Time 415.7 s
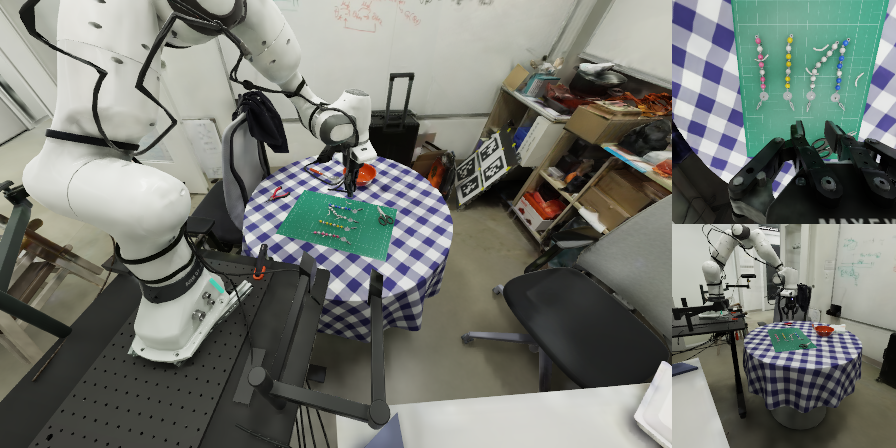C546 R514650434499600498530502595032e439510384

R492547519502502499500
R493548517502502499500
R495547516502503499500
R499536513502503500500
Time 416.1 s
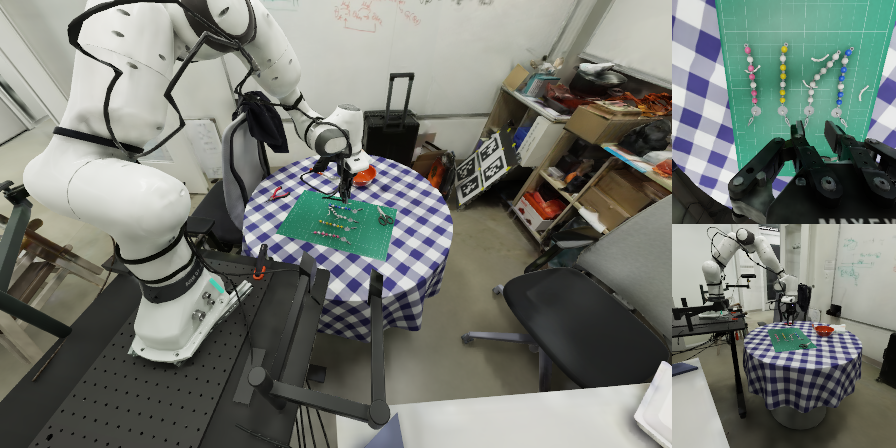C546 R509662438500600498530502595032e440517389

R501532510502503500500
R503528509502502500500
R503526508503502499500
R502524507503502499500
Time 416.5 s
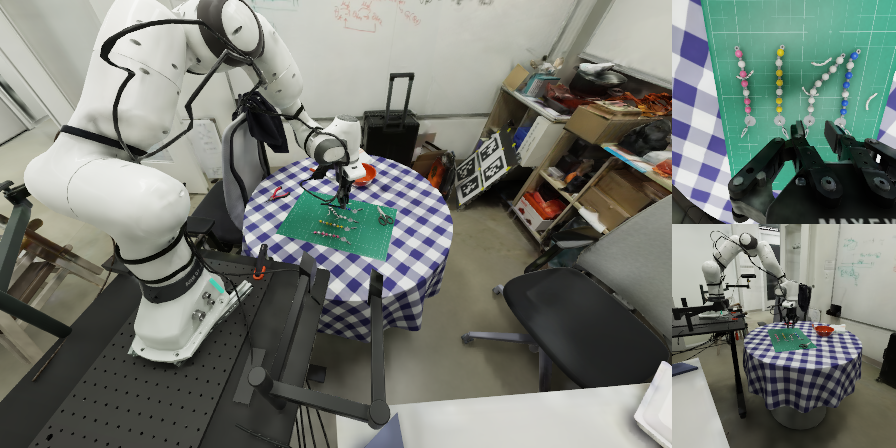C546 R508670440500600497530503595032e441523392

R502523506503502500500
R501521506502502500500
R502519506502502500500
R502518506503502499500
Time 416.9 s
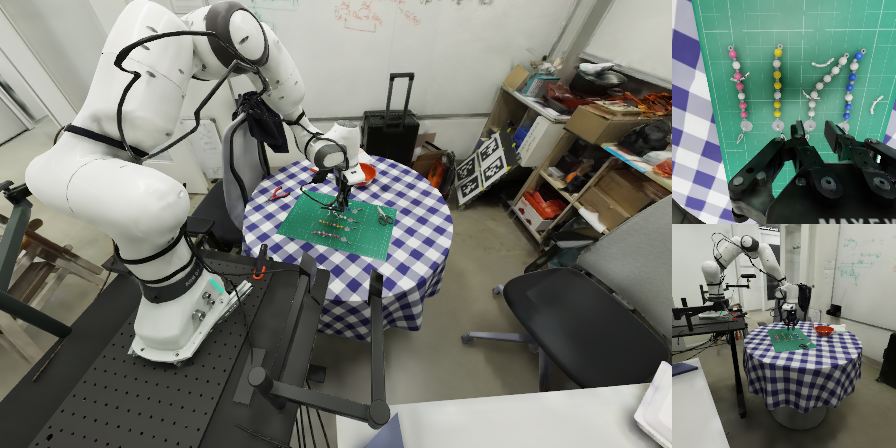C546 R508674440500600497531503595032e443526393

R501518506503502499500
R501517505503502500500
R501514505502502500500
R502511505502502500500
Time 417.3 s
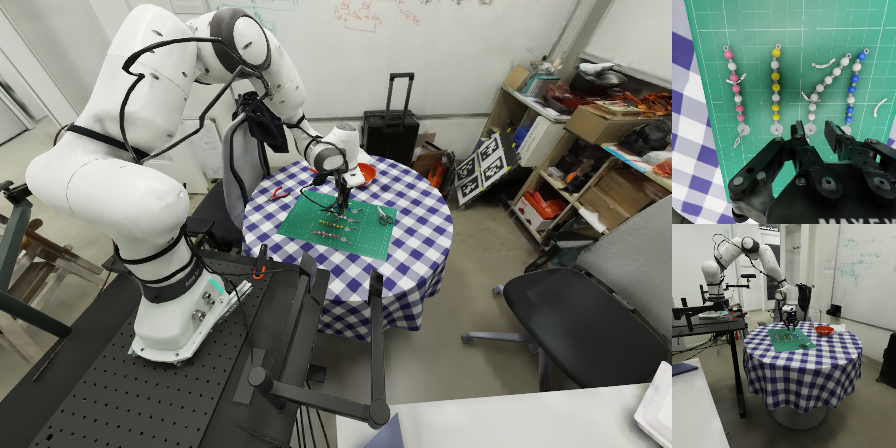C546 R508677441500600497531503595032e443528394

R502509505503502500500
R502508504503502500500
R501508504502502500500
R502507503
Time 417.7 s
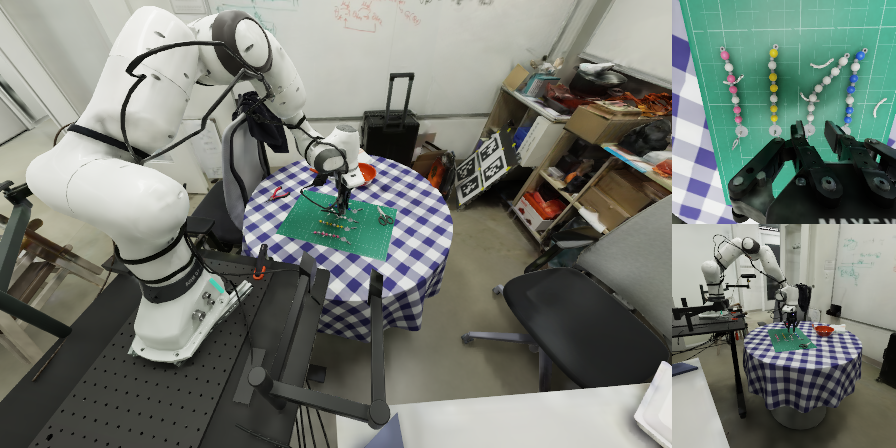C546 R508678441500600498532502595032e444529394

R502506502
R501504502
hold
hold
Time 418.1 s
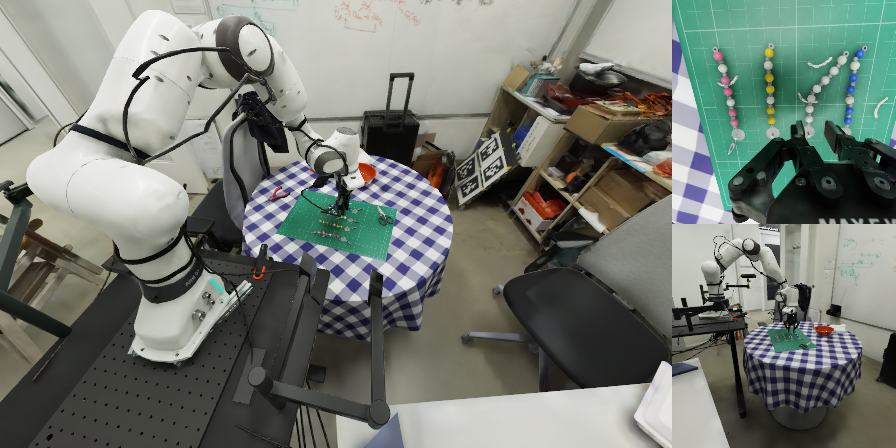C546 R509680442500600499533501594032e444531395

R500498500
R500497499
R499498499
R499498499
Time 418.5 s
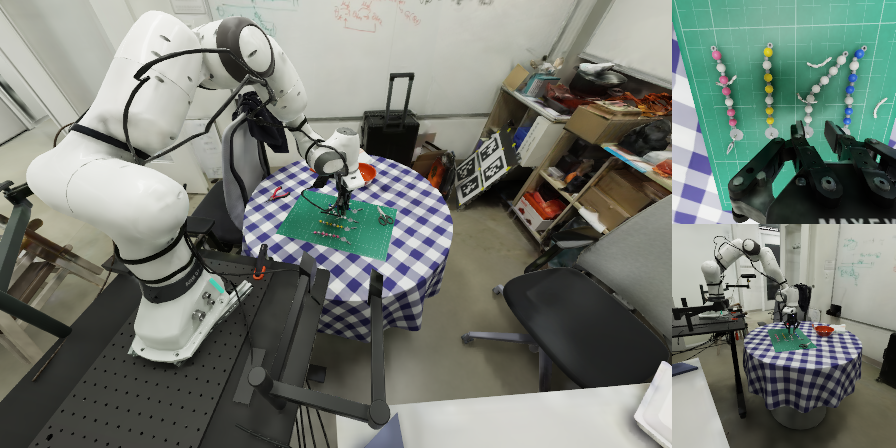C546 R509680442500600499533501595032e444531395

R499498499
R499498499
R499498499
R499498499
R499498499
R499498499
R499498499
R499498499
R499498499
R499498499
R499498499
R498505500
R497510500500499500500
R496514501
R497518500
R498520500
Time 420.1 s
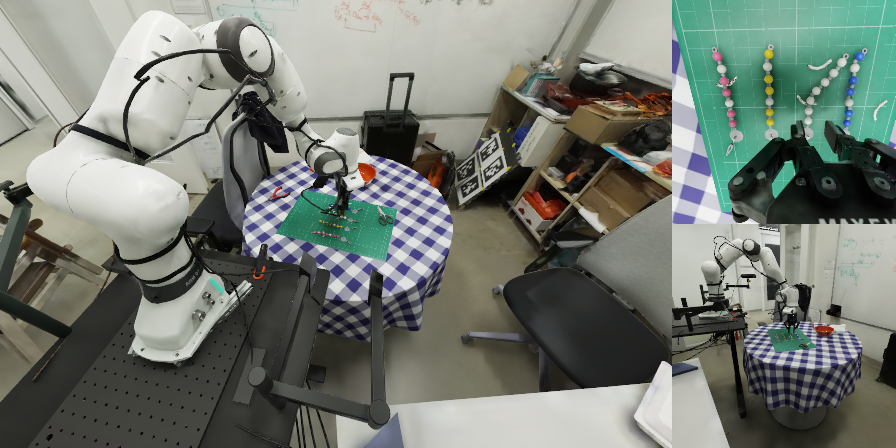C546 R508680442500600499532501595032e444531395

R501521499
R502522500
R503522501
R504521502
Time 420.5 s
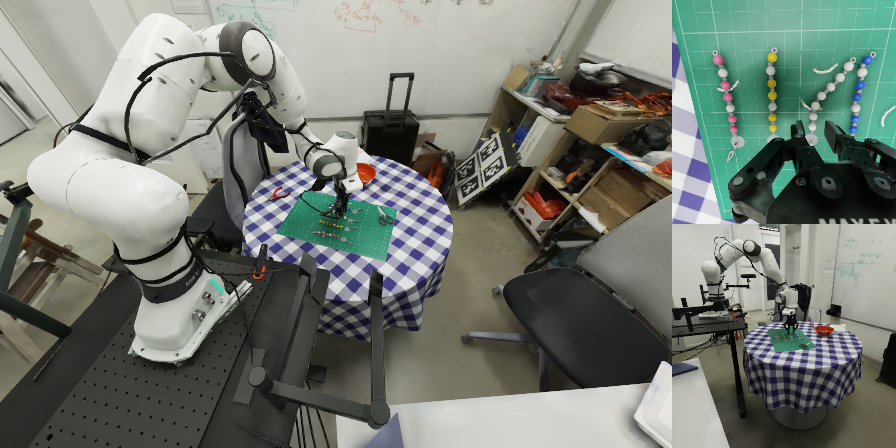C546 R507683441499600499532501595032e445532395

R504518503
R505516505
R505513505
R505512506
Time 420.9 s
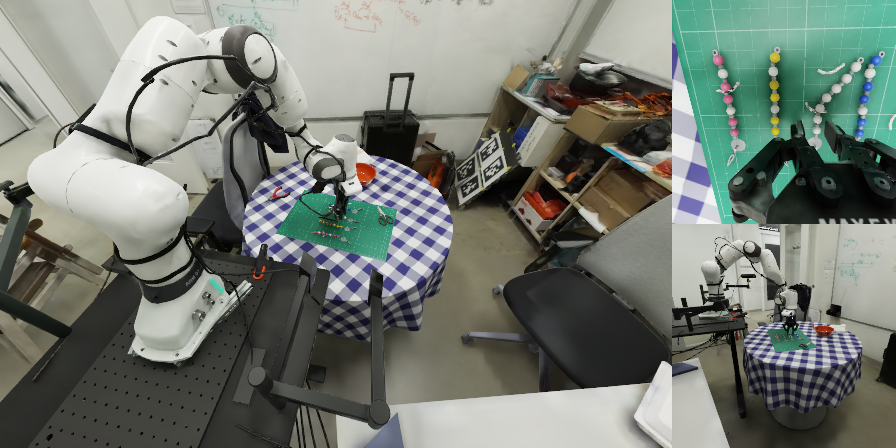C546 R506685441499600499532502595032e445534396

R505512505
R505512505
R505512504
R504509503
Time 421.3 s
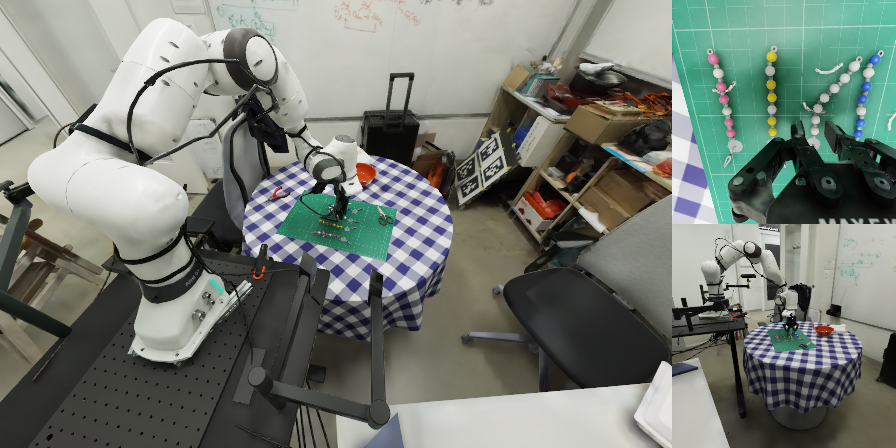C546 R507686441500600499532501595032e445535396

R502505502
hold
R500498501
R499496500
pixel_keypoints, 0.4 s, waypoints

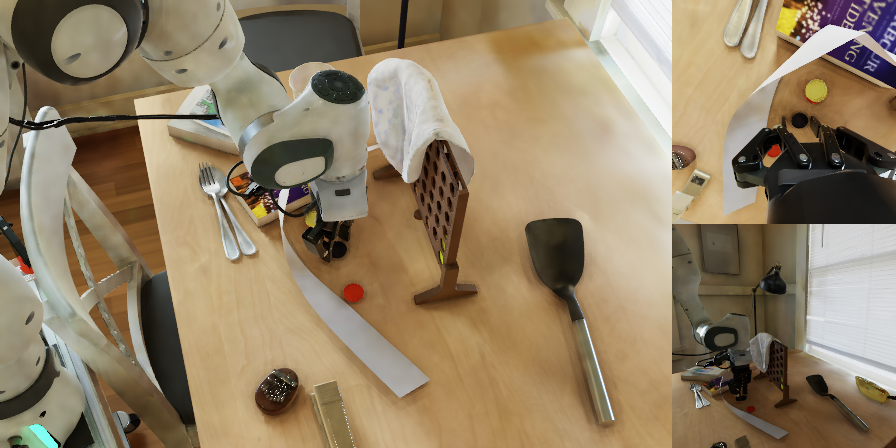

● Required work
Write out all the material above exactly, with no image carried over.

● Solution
Time 415.7 s
C546 R514650434499600498530502595032e439510384

R492547519502502499500
R493548517502502499500
R495547516502503499500
R499536513502503500500
Time 416.1 s
C546 R509662438500600498530502595032e440517389

R501532510502503500500
R503528509502502500500
R503526508503502499500
R502524507503502499500
Time 416.5 s
C546 R508670440500600497530503595032e441523392

R502523506503502500500
R501521506502502500500
R502519506502502500500
R502518506503502499500
Time 416.9 s
C546 R508674440500600497531503595032e443526393

R501518506503502499500
R501517505503502500500
R501514505502502500500
R502511505502502500500
Time 417.3 s
C546 R508677441500600497531503595032e443528394

R502509505503502500500
R502508504503502500500
R501508504502502500500
R502507503
Time 417.7 s
C546 R508678441500600498532502595032e444529394

R502506502
R501504502
hold
hold
Time 418.1 s
C546 R509680442500600499533501594032e444531395

R500498500
R500497499
R499498499
R499498499
Time 418.5 s
C546 R509680442500600499533501595032e444531395

R499498499
R499498499
R499498499
R499498499
R499498499
R499498499
R499498499
R499498499
R499498499
R499498499
R499498499
R498505500
R497510500500499500500
R496514501
R497518500
R498520500
Time 420.1 s
C546 R508680442500600499532501595032e444531395

R501521499
R502522500
R503522501
R504521502
Time 420.5 s
C546 R507683441499600499532501595032e445532395

R504518503
R505516505
R505513505
R505512506
Time 420.9 s
C546 R506685441499600499532502595032e445534396

R505512505
R505512505
R505512504
R504509503
Time 421.3 s
C546 R507686441500600499532501595032e445535396

R502505502
hold
R500498501
R499496500
pixel_keypoints, 0.4 s, waypoints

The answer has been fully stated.